Casings, Florida, Inc. v. Williams

389 So. 2d 705 | Fla. Dist. Ct. App. | 1980

389 So.2d 705 (1980)

CASINGS, FLORIDA, INC. and American Mutual Insurance Company, Appellants,
v.
John L. WILLIAMS, Appellee.

No. TT-131.

District Court of Appeal of Florida, First District.

October 30, 1980.

Eugene N. Betts, Fort Lauderdale, for appellants.

T.J. Cunningham, West Palm Beach, for appellee.

BOOTH, Judge.

This cause is before us on appeal from an order of the Judge of Industrial Claims awarding $25,000 in attorney fees without specifying any basis therefor. Appellee argues that a review of the transcript of the hearing for attorney fees indicates that the judge took into account the factors enunciated in Lee Engineering and Construction Company v. Fellows, 209 So.2d 454 (Fla. 1968), and that Tinsley v. City of St. Petersburg, 373 So.2d 675 (Fla. 1979), permits this *706 court to affirm the award where it is clear from the record that the factors in Lee Engineering were considered.

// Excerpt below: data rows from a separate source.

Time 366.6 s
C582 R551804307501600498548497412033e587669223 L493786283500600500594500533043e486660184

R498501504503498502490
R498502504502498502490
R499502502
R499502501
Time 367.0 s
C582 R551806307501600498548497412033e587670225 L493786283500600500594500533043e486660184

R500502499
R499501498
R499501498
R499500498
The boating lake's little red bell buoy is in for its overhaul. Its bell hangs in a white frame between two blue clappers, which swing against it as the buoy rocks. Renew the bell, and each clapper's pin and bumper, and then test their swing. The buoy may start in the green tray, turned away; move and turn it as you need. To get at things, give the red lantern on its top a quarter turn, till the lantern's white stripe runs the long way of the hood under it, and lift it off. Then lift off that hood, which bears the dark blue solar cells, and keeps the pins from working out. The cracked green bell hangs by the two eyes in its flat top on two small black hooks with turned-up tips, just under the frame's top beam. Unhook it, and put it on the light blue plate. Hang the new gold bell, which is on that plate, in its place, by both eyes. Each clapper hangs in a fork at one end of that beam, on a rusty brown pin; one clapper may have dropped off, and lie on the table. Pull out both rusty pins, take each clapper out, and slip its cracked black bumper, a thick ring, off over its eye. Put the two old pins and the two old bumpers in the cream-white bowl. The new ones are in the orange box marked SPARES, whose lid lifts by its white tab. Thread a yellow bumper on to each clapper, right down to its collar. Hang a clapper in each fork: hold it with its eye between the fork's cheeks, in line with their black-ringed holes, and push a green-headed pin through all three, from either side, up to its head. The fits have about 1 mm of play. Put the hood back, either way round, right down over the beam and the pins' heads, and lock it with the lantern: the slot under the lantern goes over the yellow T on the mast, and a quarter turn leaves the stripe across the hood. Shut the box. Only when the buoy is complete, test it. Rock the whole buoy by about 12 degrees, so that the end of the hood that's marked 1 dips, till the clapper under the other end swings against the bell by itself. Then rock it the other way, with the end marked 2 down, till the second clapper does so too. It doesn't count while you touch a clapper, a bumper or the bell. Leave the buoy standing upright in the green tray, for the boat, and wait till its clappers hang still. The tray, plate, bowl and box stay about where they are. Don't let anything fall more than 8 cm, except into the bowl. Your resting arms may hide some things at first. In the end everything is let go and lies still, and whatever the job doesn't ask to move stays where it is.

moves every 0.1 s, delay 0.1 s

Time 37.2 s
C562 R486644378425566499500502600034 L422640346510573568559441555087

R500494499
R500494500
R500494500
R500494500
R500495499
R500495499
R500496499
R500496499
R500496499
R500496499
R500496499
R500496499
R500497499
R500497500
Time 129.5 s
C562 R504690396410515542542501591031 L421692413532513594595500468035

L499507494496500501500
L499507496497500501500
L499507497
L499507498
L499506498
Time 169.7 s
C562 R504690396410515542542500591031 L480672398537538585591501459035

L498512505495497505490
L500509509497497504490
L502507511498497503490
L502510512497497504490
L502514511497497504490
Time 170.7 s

The record reveals that, at the end of the hearing, the judge stated: "When you come into the courtroom it becomes Lee Engineering and the Canon of Ethics... ." This, however, is the only indication that the judge took the requisite criteria into account. In Tinsley, the Florida Supreme Court held (373 So.2d at 676):

A review of the JIC's order reveals that every factor prescribed by this Court in Lee Engineering was expressly considered by him in reaching the conclusion that a fair and reasonable fee was $22,500... . [T]he award in Volpe[1] was reversed because the IRC was at a loss to determine the basis of the JIC's award in view of the fact that there was nothing in the order awarding the fee which indicated that Lee Engineering had been followed and there was no competent evidence of the number of hours spent by claimant's counsel. In the present case, neither of these problems exist as the JIC expressly considered all the factors in Lee Engineering after first determining that competent and substantial evidence supported a finding that petitioner's counsel had spent 250 to 300 hours obtaining benefits. (e.s.)

The order here fails to reveal any factor upon which the judge relied in arriving at the award and is, therefore, on its face insufficient.[2] Under Tinsley and authorities cited therein, the appellate court is not required to review the record and speculate on the basis of the award.

Accordingly, the order below is reversed and the cause remanded for entry of a new order in compliance herewith.

ROBERT P. SMITH, Jr., and SHAW, JJ., concur.

NOTES

[1] Volpe v. Sirozotti and Natale Nobili Construction Co., IRC 2-3171 (1977).

[2] Lamar West Florida, Inc. v. Corbett, IRC 2-3367 (1978), and Dade County Department of Health v. Barager, IRC 2-3343 (1978).